Sept années après la privatisation, les dividendes versés par les seules SCA privatisées se sont ainsi élevés, dividendes exceptionnels inclus, à 14,9 milliards d’euros ».

Démonstration est également faite que le coût du péage est nettement supérieur au coût réel des activités de fonctionnement de l’autoroute permettant à ces profits une progression permanente : alors que le prix du kilomètre pour l’usager ne cesse d’augmenter permettant l’accroissement du chiffre d’affaire, les effectifs des personnels des autoroutes ont été réduits de 17% depuis la privatisation, et comptent 2776 agents en moins.

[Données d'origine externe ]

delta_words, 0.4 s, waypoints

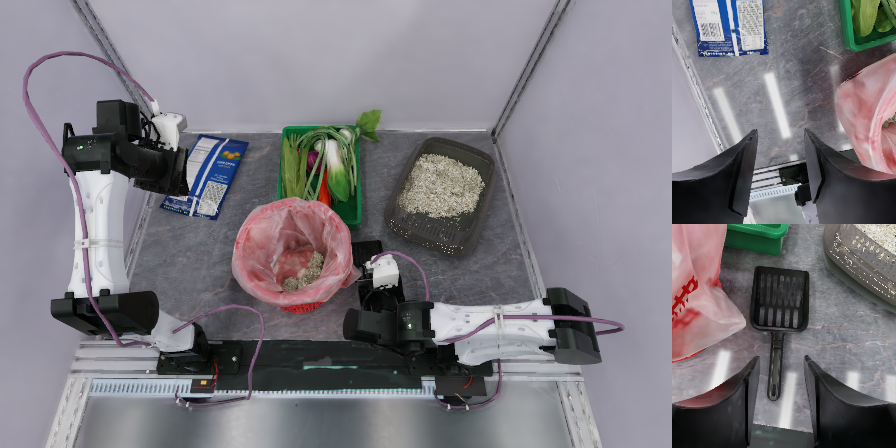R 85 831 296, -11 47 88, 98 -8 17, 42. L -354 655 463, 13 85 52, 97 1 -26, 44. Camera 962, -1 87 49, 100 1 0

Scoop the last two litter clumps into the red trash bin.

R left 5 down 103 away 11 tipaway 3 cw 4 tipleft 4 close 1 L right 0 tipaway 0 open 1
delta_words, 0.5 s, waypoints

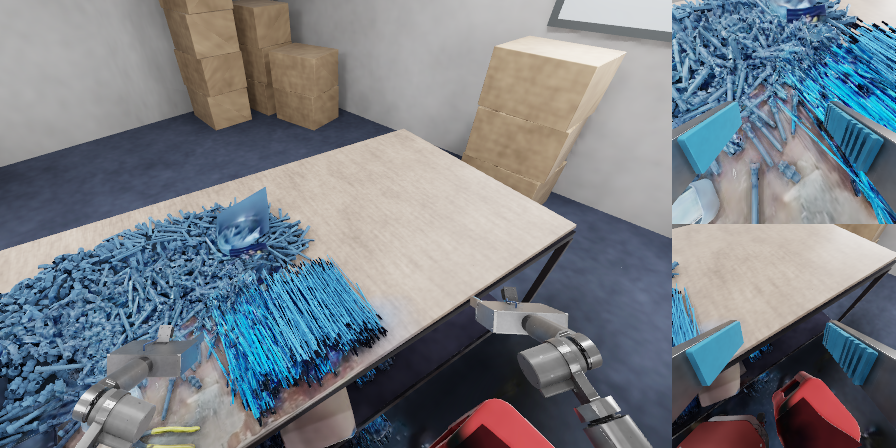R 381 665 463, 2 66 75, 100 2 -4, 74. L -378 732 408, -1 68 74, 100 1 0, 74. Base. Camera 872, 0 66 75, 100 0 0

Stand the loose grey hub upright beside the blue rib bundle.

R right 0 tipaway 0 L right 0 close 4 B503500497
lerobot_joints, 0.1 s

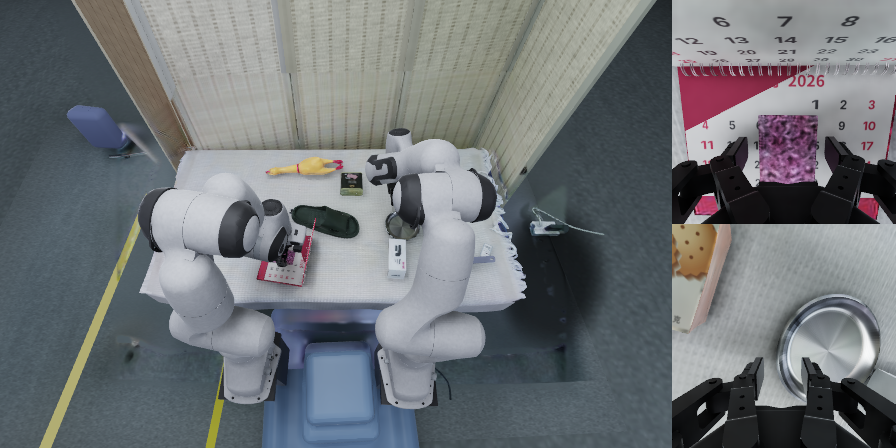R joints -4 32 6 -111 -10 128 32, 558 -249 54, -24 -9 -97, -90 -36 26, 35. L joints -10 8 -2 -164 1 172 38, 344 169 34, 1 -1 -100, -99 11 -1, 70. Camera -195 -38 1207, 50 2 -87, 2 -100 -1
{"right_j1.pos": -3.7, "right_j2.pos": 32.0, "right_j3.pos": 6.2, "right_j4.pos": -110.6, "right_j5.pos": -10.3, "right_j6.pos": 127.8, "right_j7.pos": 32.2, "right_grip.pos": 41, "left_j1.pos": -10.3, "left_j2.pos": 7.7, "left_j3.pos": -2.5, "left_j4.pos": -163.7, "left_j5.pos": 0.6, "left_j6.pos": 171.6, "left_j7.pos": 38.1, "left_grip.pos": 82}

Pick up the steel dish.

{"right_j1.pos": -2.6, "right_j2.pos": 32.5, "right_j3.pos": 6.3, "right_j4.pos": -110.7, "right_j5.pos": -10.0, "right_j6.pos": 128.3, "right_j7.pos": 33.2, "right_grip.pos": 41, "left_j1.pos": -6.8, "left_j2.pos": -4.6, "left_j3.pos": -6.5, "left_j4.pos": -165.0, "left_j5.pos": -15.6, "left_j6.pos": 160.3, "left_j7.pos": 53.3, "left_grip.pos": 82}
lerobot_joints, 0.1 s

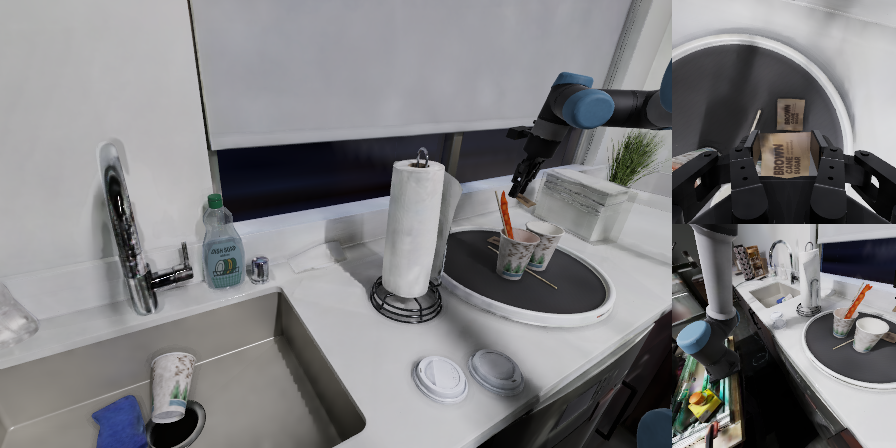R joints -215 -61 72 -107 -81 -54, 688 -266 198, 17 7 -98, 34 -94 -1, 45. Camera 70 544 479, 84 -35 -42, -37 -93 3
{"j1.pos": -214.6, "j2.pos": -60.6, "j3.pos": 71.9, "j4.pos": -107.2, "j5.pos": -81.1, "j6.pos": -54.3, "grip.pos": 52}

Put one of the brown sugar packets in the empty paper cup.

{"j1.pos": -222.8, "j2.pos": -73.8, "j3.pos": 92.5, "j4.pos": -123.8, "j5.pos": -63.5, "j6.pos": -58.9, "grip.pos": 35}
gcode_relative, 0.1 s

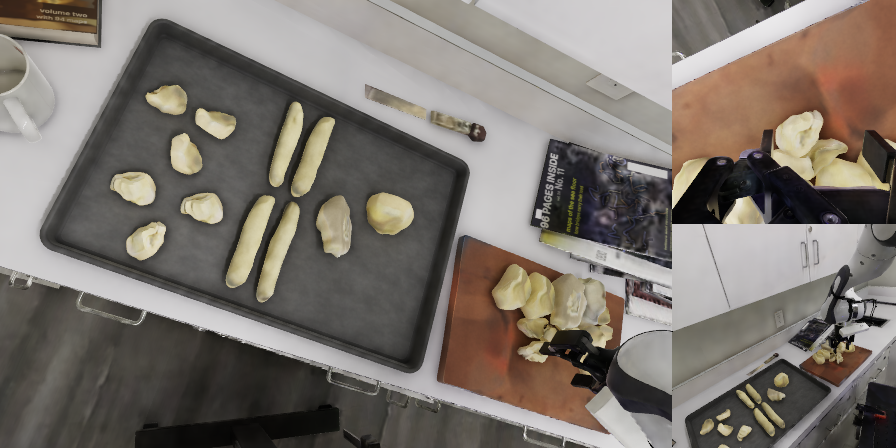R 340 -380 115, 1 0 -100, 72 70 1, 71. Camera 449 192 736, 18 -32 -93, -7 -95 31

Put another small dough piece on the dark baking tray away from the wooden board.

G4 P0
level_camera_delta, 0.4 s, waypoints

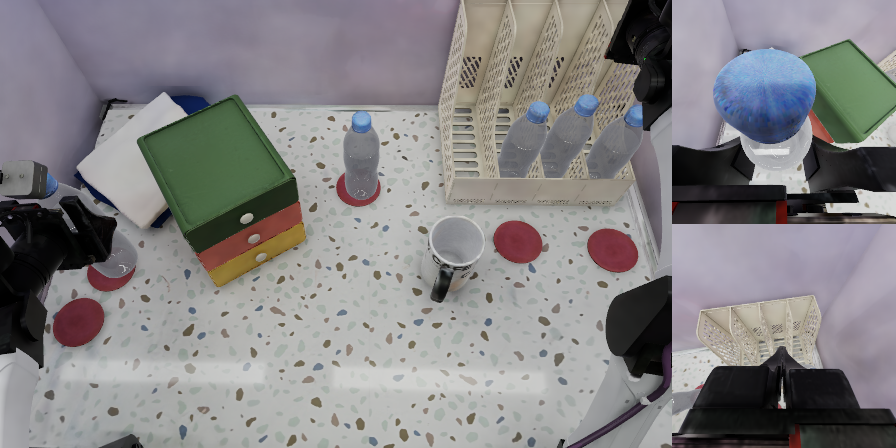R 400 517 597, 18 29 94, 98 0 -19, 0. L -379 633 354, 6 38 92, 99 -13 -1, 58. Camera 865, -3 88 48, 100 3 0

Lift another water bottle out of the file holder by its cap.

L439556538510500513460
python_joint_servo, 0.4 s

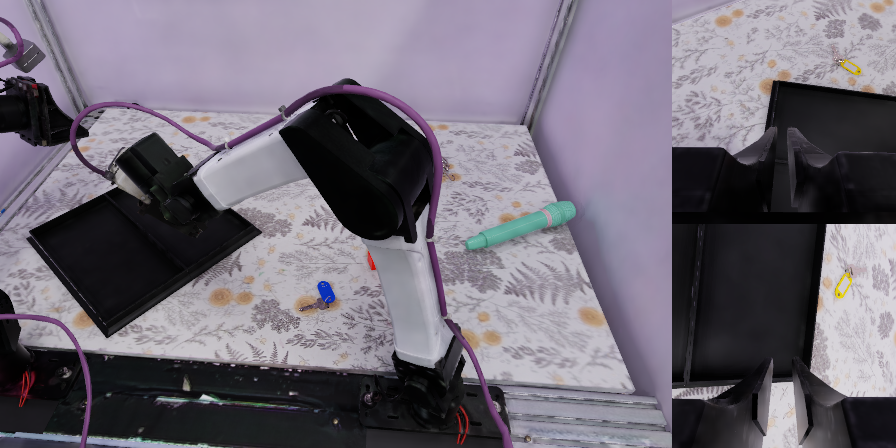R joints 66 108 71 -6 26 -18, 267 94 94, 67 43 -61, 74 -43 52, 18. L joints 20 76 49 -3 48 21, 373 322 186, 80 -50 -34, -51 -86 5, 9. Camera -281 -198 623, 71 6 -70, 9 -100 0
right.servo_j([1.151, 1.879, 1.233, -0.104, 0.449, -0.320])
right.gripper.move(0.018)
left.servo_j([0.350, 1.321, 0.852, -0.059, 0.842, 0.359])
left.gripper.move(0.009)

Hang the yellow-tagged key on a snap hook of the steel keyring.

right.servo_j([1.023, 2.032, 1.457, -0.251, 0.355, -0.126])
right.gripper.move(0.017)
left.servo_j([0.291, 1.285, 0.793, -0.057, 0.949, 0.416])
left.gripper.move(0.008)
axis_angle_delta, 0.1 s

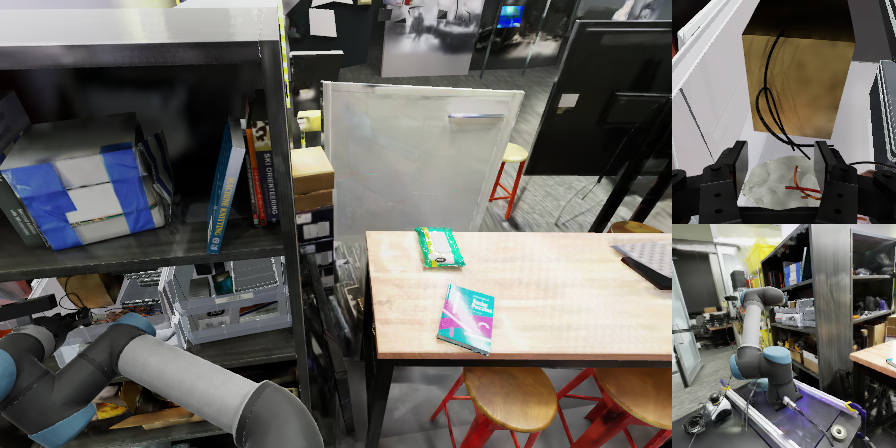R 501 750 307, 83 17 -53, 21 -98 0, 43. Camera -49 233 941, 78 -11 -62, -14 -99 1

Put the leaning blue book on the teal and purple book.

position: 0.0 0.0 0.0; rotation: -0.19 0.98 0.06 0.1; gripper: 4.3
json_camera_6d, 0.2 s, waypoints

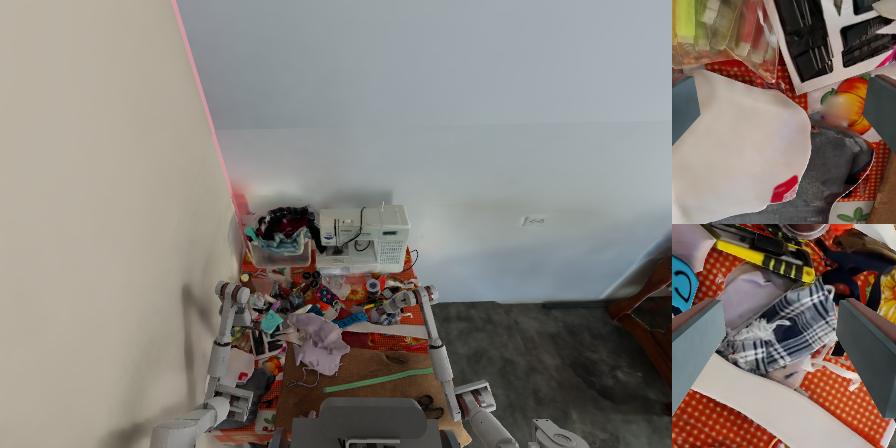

Dans le même temps, depuis 2013, les SCA touchent le Crédit d’Impôt compétitivité Emploi (CICE). Scandaleux !

En plein débat sur la transition énergétique, et à la veille d’une nouvelle conférence environnementale où les transports feront l’objet d’un débat spécifique, il est urgent de prendre des mesures pour que cette manne financière serve l’intérêt général, notamment pour développer les modes alternatifs à la route dans une conception multimodale, tout en permettant le financement de la régénération et de la modernisation des réseaux ferrés, fluviaux et routiers nationaux non concédés.

Pour la CGT, deux urgences s’imposent :

Stopper immédiatement le processus en cours de privatisation et de mise en concession de routes nationales.

Renationaliser les sociétés d’autoroutes privatisées en 2005/2006, en légiférant à nouveau à partir du projet de loi déjà débattu au Sénat.

Le rapport de l’Autorité de la concurrence place l’activité des autoroutes comme « activité de service public ».

Pour la CGT, cela passe par une maîtrise et un contrôle public ! Il en va de l’intérêt général.